Data Release to accompany
Conflict and Computation on Wikipedia: A Finite-State Machine Analysis of Editor Interactions
Simon DeDeo, Future Internet 2016, 8(x) [in press]
http://arxiv.org/abs/1512.04177

This data release contains (1) this README; (2) a metadata file, metadata.tsv; and (3) 62x3 files, three for each of the 62 pages in the data: coarse-grained edit history, more fine-grained data on each edit, and the best-fit HMMs found by SFIHMM

example:

From metadata.tsv, we see that the Wikipedia page “God”, accessible at http://en.wikipedia.edu/wiki/God, was created on 28 October 2001 at 6 o’clock in the morning UTC. Our data records a total of 10731 edits for this page.

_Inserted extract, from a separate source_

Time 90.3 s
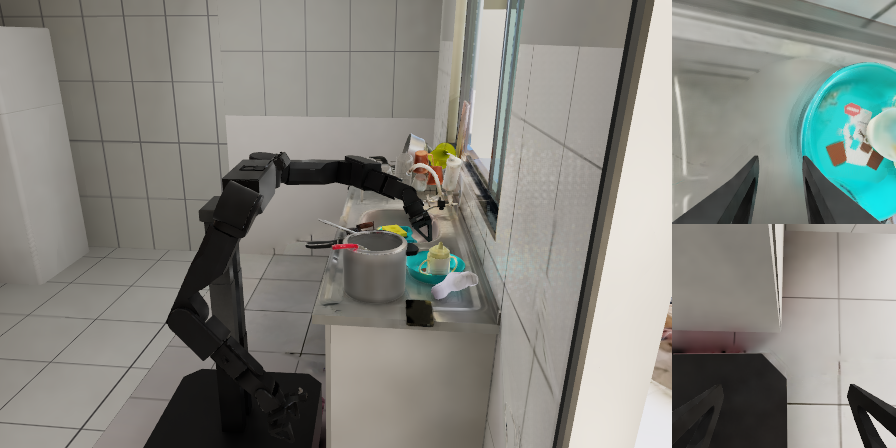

God_timeseries.dat is an (SFIHMM-readable) file of the page’s C/R symbolic time series.
God_hmm_8states is the best-fit HMM for this page; using the AIC criterion, we prefer a model with 8 states.
Both God_timeseries.dat and God_hmm_8states can be read by SFIHMM for further analysis (Viterbi reconstruction, etc.); see
http://bit.ly/sfihmm

God_edit.tsv contains more detailed data on each edit in the God_timeseries.dat file. For example, edit 34 was made on 14 December 2001 by user
Larry Sanger; it has hash e4f88db3d6dd1dcd2774295fcf83c06ade3f37eb, and was a revert.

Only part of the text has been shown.